Сам мир был дорог ей — освещенное солнцем спокойствие лужаек университета, позолоченных осенними вечерами, тишина библиотеки в полночь, когда она наедине с заплесневевшими томами выискивала единственную ссылку в груде бумаги. К этому времени ее подруги и советник доктор Смэйлс уже сообщили об ее исчезновении, и родители кинулись на поиски.
Мысль о том, сколько горя им придется пережить, сильно будоражила ее. Конечно, они бы не нашли ничего, что натолкнуло бы их на мысль о ее намерении уехать, оставив комнату неприбранной. Возможно, они уже нашли ее старый красный «фольксваген», ржавеющий в холмах, где в последний раз видели смертельно усталого рокера по имени Руди Солис. И как бы она все объяснила по возвращении домой?
Неприятное дуновение потянуло пламя факела, заставляя ее тень прыгнуть на противоположную стену. В дуновении Джил распознана запах снега.
Двери Убежища открыты!
Она высоко подняла факел. От темноты глаза ее сузились. Сердце забилось неожиданно громко. За стенами Убежища была глубокая ночь, Дарки могли быть где угодно. На таком расстоянии трудно было различить, увеличились ли тени у ворот, но пламя факела прыгало и дрожало, бросая закопченные лоскутья на темную стену. Джил не заметила ни одного караульного, сколько ни старалась.
Ее бил легкий озноб. А вдруг Дарки проникли в Убежище и взяли стражников в плен. «Среди них должен быть Калдерн», — думала она, устремляясь по лабиринтам проходов, выложенных каменными плитами. Дым факела тянулся за ней, как хвост кометы. А вдруг Дарки расправились с Калдерном... Но как они вошли? Она считала повороты налево и направо, быстро пробегая по запутанным коридорам, потом вниз по разбитой лестнице. Меч уже наготове. Пламя факела безумно прыгало вокруг ее быстро движущейся тени. Она подбежала к дверям.
Внутренние ворота были приоткрыты где-то на фут. Щель темноты между ними напоминала длинный разрез для глаз в забралах. Джил робко подошла, чувствуя бешеный бег собственной крови. Ступени, на которых она стояла с Ингольдом, когда он попросил ее подержать факел, были пусты. Джил нахмурилась. Итак, если Дарки напали на Калдерна, должны остаться следы борьбы — кости, кровь, его меч.
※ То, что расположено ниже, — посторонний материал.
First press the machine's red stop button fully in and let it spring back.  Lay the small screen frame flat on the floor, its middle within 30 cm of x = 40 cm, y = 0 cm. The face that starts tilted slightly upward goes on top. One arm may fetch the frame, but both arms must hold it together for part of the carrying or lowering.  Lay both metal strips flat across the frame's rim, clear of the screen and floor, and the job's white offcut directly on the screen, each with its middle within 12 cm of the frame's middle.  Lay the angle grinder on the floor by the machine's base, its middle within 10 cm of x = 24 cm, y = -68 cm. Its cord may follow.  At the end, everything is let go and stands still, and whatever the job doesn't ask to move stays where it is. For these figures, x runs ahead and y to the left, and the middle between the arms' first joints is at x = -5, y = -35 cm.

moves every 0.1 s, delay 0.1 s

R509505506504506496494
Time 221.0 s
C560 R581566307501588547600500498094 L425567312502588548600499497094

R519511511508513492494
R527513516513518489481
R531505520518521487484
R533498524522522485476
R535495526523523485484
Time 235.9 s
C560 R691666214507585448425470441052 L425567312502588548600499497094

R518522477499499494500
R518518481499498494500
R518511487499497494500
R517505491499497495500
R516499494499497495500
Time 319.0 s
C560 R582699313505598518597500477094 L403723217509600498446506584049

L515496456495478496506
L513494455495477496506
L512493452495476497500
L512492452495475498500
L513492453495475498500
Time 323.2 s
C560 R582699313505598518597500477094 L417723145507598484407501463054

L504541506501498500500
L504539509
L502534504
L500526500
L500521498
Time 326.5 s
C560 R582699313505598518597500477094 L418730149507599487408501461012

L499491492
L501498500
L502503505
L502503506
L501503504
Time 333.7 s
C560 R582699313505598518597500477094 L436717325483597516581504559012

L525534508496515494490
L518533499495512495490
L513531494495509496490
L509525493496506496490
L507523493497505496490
Если они схватили только его... Она резко повернулась. За ее спиной на десятки футов простиралась пустота.
«Не берись за это, — мрачно сказала она себе. — Дело прежде всего».
Она открыла внутренние ворота немного шире.
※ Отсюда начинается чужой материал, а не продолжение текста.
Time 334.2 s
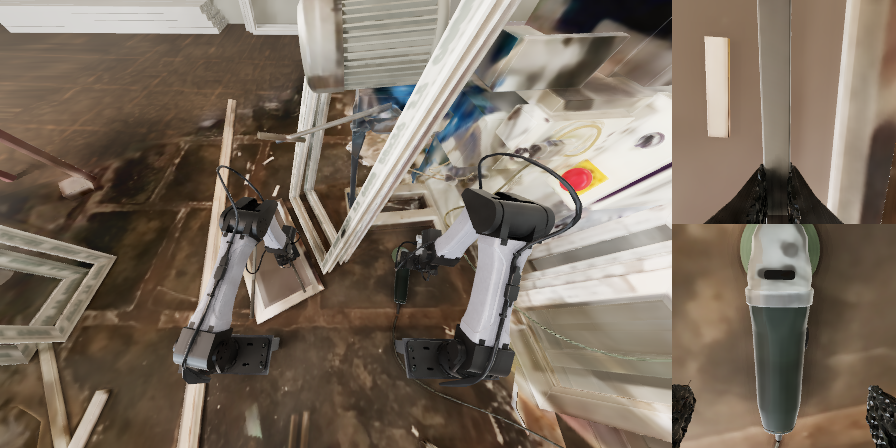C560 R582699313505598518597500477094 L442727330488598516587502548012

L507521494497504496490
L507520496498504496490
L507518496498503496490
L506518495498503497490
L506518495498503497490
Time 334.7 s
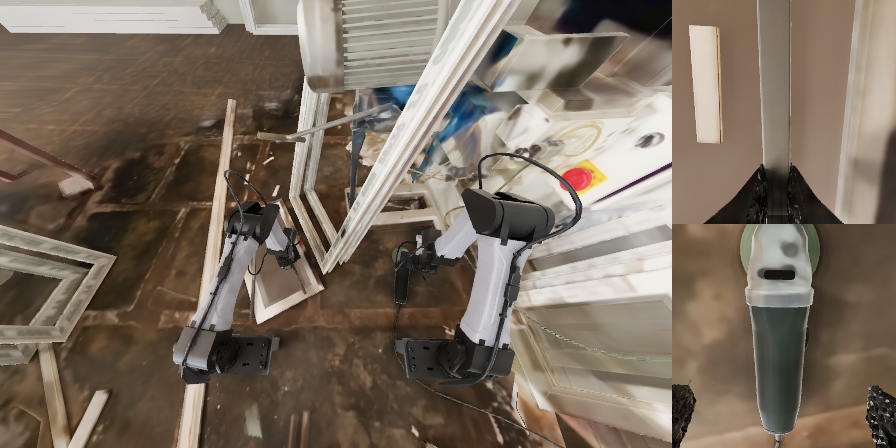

В слабом свете звезд, появившихся в узком прямоугольнике открытых наружных ворот, она увидела десятифутовый проход. Чернильные тени, теснящиеся по углам и в своде крыши, были неподвижны. Здесь не было Дарков. Джил почувствовала бы их. Она подняла факел, и хотя пламя его трепетало в потоке воздуха, оно не обнаружило ничего, что вызывало бы беспокойство. Девушка напряглась, как кошка, бесшумно скользнув вниз по тоннелю, и встала в открытых дверях.
Впервые с тех пор, как Джил пришла в Ренвет, покрывало облаков разорвалось. Холодный лунный свет изменил мир за стенами Убежища, превращая снега в алмазы, а тени — в бархат. Иней лежал, как кружево, на черном камне ступеней. Три вереницы следов тяжелых ботинок вели вниз по ступеням через замерзшую грязь дорожки к хранилищам, построенным на этой неделе и заполненным в последние два дня.
Джил устало вздохнула. Все ясно.
Майо и жители Пенамбры появятся в Убежище в ближайшие дни, и провизию перенесли в хранилища, чтобы освободить место для новеньких. Стража, люди Алвира и отряды Церкви должны были защищать хранилища.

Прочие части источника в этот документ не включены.